The problem is the observability of our universe. While most of us simply take it for granted that we should be able to observe our universe, it is a different story for cosmologists. When they apply quantum mechanics - which successfully describes the behaviour of very small objects like atoms - to the entire cosmos, the equations imply that it must exist in many different states simultaneously, a phenomenon called a superposition. Yet that is clearly not what we observe.

 

Cosmologists reconcile this seeming contradiction by assuming that the superposition eventually "collapses" to a single state.

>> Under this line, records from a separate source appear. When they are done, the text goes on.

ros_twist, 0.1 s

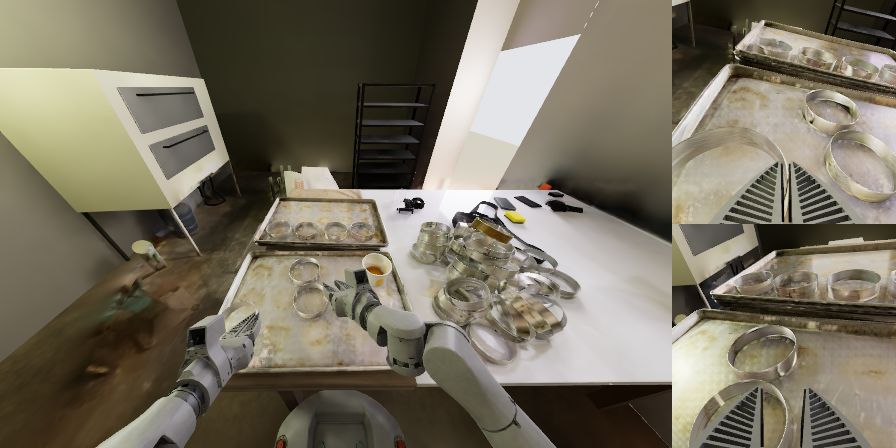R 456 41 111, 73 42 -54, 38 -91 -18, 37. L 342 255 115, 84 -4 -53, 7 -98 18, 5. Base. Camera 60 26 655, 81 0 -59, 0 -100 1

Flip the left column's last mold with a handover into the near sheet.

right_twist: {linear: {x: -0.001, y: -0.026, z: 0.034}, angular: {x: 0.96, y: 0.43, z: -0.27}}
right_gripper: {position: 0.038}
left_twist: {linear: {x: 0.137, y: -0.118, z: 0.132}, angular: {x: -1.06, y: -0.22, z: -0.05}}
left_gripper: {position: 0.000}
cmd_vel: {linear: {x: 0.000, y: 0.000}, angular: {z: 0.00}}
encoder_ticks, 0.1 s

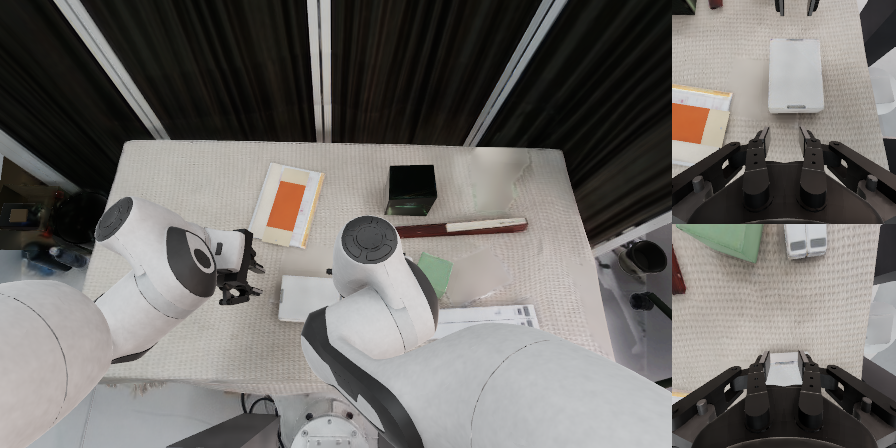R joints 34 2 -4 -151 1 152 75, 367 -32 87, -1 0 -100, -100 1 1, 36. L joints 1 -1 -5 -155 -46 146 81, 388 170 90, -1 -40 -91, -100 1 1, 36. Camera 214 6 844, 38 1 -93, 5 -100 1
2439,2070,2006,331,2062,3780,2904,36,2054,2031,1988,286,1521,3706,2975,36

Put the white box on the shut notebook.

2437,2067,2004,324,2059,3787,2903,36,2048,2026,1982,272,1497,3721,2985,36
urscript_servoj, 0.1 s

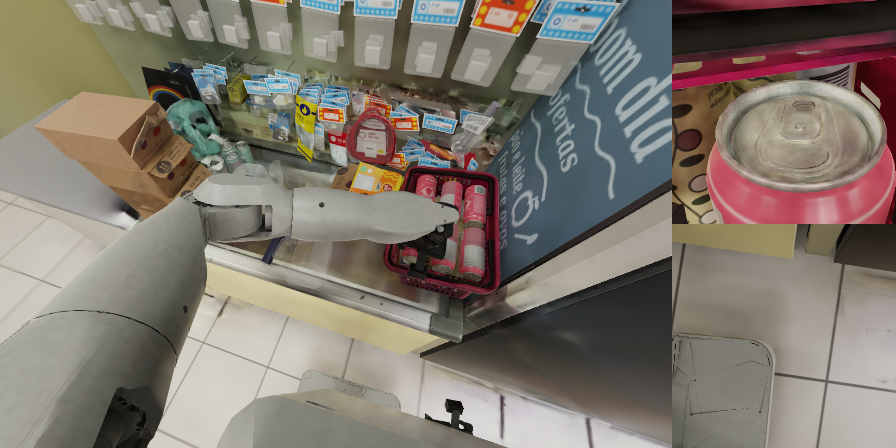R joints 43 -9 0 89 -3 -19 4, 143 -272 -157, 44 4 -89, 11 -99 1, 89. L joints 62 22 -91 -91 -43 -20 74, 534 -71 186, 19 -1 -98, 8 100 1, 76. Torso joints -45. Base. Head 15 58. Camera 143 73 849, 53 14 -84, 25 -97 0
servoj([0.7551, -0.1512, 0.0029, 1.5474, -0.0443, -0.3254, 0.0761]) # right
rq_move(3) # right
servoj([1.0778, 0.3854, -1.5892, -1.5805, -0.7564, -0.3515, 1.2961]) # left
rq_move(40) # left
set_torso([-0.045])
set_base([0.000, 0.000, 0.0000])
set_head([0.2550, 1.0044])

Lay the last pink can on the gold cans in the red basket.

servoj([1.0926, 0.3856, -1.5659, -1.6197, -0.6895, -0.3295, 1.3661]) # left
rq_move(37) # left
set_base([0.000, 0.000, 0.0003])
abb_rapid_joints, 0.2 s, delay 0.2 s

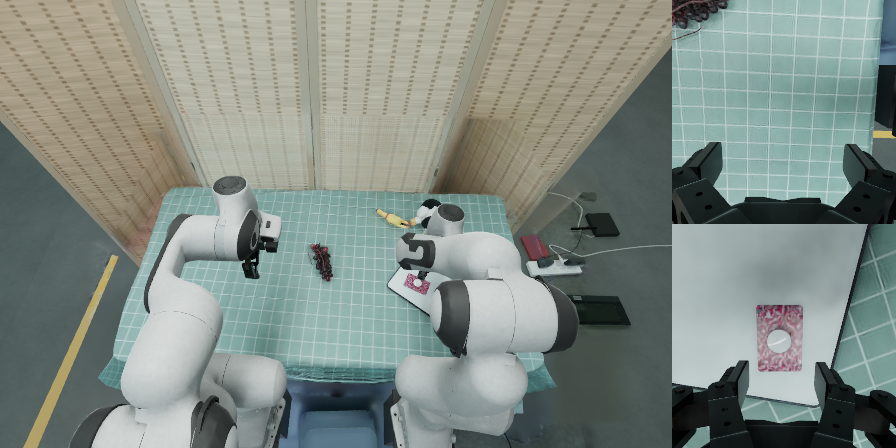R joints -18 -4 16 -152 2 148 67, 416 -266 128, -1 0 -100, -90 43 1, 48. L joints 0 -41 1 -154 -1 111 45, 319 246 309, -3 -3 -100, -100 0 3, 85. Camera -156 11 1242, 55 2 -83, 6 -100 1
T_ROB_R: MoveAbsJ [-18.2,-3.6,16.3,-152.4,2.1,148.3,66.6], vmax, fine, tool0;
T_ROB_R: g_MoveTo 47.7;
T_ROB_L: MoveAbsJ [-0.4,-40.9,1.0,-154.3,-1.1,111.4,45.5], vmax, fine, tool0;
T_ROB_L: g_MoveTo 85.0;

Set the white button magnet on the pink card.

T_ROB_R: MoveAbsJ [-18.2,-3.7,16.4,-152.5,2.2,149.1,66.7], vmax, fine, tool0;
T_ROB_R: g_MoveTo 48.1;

But they tend to ignore the problem of how or why such a collapse might occur, says cosmologist Raphael Bousso at the University of California, Berkeley. "We've no right to assume that it collapses. We've been lying to ourselves about this," he says

 

In an attempt to find a more satisfying way to explain the universe's observability, Bousso, together with Leonard Susskind at Stanford University in California, turned to the work of physicists who have puzzled over the same problem but on a much smaller scale: why tiny objects such as electrons and photons exist in a superposition of states but larger objects like footballs and planets apparently do not.

 

This problem is captured in the famous thought experiment of Schrödinger's cat. This unhappy feline is inside a sealed box containing a vial of poison that will break open when a radioactive atom decays. Being a quantum object, the atom exists in a superposition of states - so it has both decayed and not decayed at the same time. This implies that the vial must be in a superposition of states too - both broken and unbroken. And if that's the case, then the cat must be both dead and alive as well.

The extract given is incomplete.